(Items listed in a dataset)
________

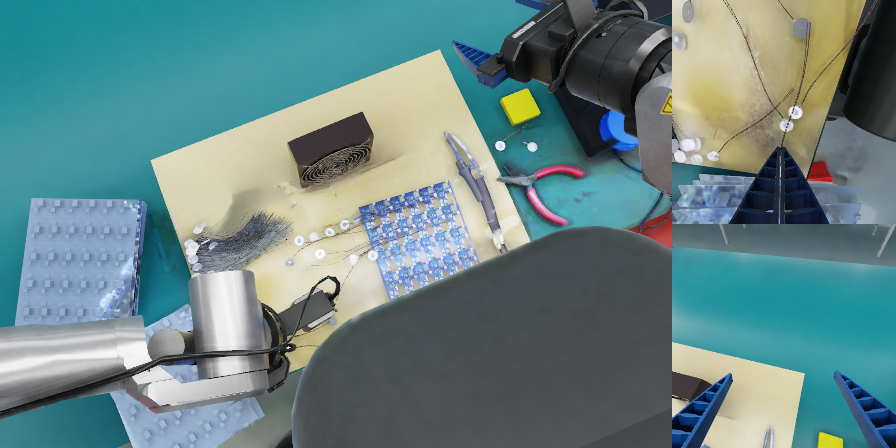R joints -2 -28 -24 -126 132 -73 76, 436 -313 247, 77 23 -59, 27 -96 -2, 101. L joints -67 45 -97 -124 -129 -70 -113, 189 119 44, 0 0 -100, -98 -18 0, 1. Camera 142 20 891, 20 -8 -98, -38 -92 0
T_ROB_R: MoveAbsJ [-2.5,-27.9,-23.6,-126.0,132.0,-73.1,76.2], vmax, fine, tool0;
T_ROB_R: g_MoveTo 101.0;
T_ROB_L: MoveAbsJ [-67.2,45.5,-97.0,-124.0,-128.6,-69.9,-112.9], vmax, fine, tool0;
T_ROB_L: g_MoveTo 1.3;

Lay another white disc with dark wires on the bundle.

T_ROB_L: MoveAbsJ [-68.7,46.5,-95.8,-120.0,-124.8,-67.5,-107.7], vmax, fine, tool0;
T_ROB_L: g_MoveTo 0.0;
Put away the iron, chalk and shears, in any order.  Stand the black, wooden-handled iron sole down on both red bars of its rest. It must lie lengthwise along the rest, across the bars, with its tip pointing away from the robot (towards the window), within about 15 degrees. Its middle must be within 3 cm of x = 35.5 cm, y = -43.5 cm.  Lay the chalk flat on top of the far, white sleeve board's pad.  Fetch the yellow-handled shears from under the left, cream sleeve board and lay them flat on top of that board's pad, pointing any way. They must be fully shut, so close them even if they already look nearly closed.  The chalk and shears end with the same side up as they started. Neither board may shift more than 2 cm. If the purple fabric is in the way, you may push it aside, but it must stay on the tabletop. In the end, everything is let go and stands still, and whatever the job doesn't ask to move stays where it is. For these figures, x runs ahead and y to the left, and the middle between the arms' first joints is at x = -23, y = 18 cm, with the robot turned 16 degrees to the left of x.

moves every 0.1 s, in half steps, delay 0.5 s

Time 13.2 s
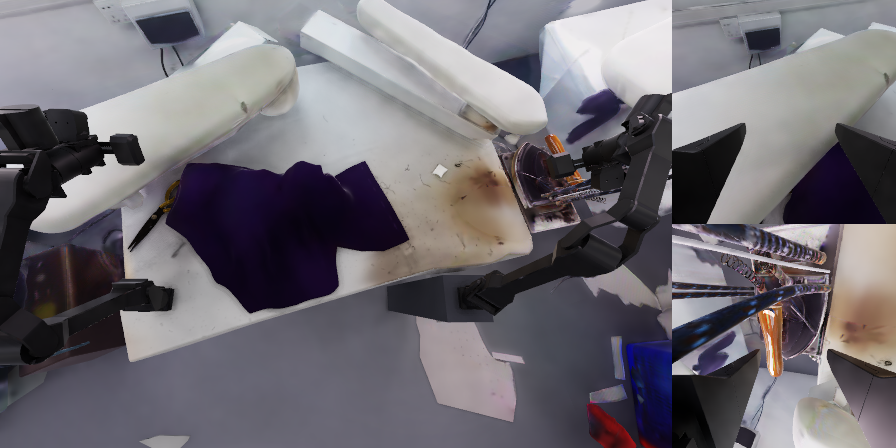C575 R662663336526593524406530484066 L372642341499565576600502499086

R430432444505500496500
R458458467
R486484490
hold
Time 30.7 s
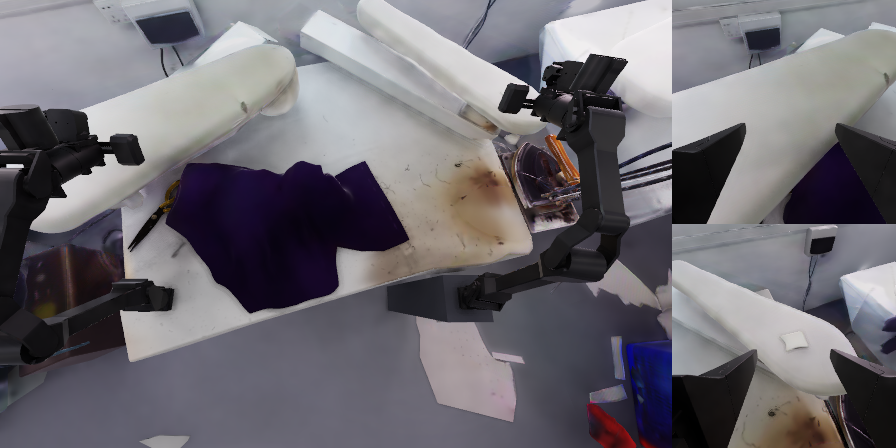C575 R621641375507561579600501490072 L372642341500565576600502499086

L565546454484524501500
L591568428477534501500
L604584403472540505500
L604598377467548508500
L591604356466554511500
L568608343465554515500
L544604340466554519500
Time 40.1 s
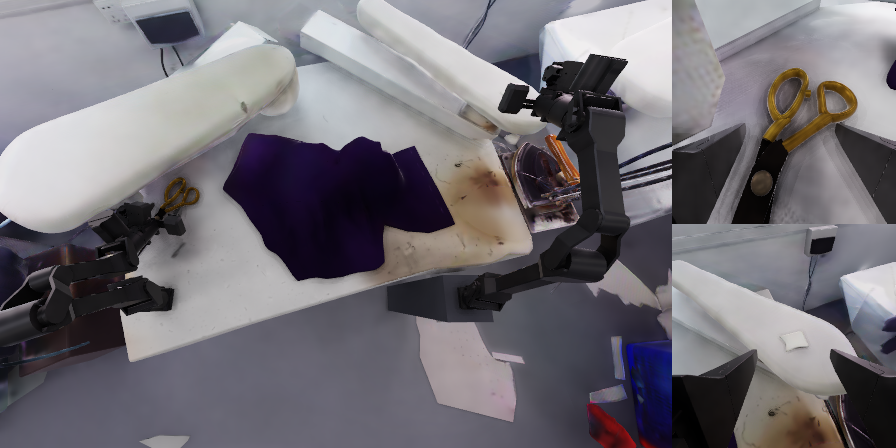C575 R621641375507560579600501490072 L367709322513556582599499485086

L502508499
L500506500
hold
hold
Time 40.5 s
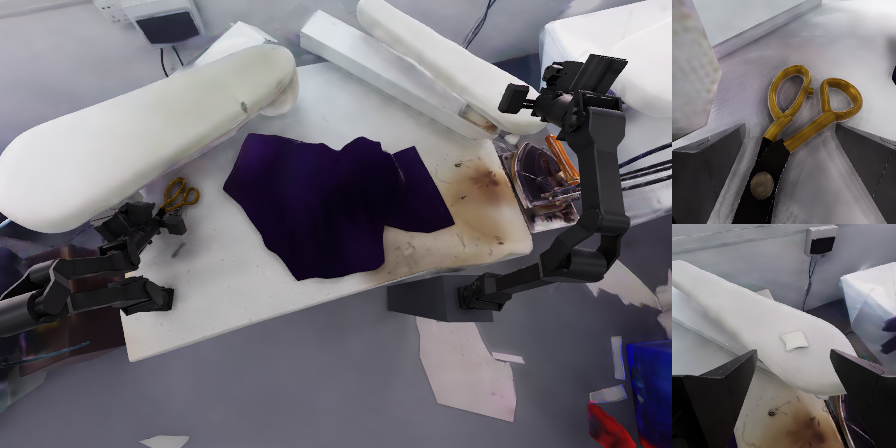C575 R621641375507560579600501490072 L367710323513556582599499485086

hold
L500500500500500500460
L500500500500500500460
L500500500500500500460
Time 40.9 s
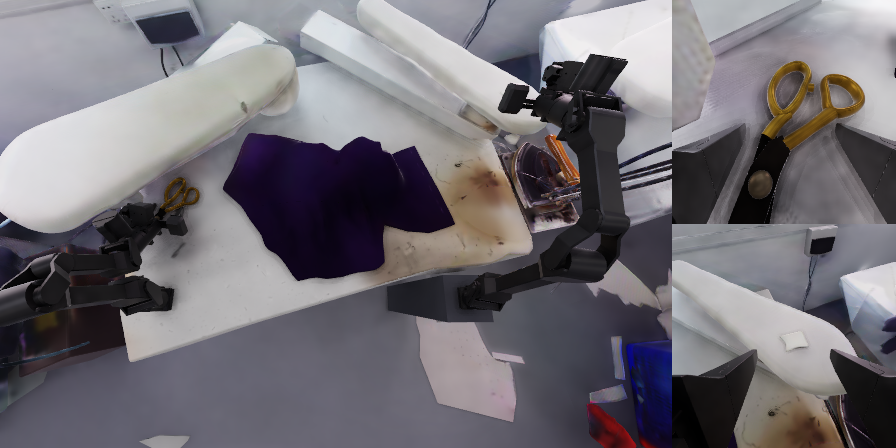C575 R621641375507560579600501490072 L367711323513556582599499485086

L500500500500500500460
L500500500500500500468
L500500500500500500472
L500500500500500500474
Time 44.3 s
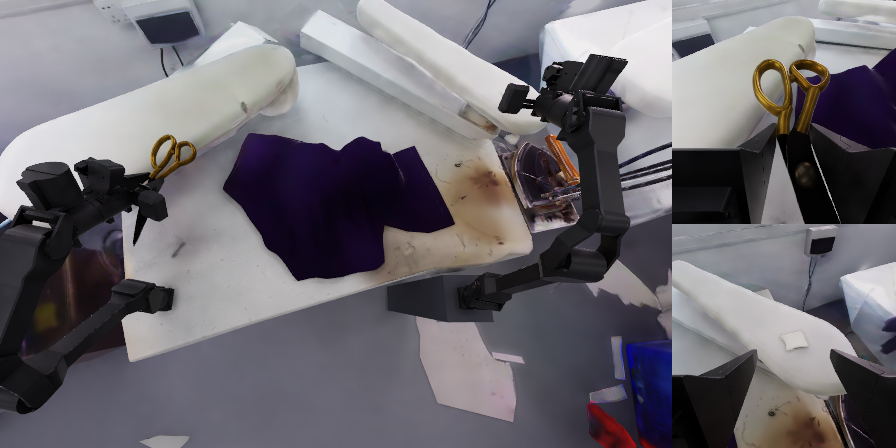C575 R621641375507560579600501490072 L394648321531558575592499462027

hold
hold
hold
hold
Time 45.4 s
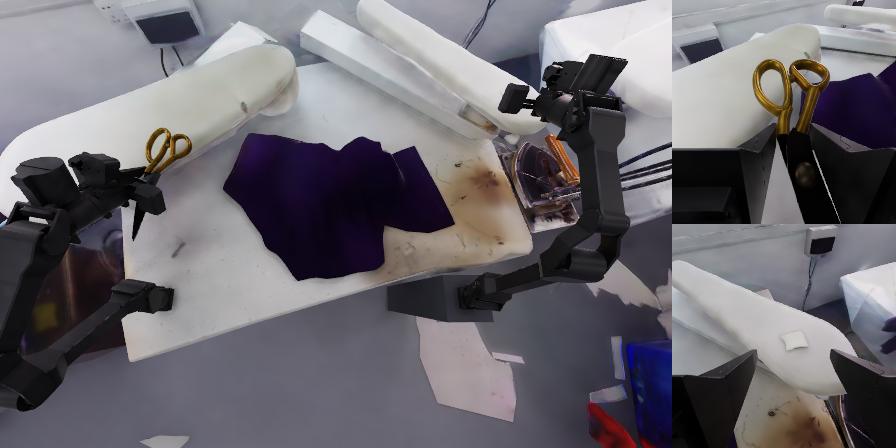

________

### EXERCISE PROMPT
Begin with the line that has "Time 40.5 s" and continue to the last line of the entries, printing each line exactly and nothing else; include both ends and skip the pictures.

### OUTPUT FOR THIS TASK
Time 40.5 s
C575 R621641375507560579600501490072 L367710323513556582599499485086

hold
L500500500500500500460
L500500500500500500460
L500500500500500500460
Time 40.9 s
C575 R621641375507560579600501490072 L367711323513556582599499485086

L500500500500500500460
L500500500500500500468
L500500500500500500472
L500500500500500500474
Time 44.3 s
C575 R621641375507560579600501490072 L394648321531558575592499462027

hold
hold
hold
hold
Time 45.4 s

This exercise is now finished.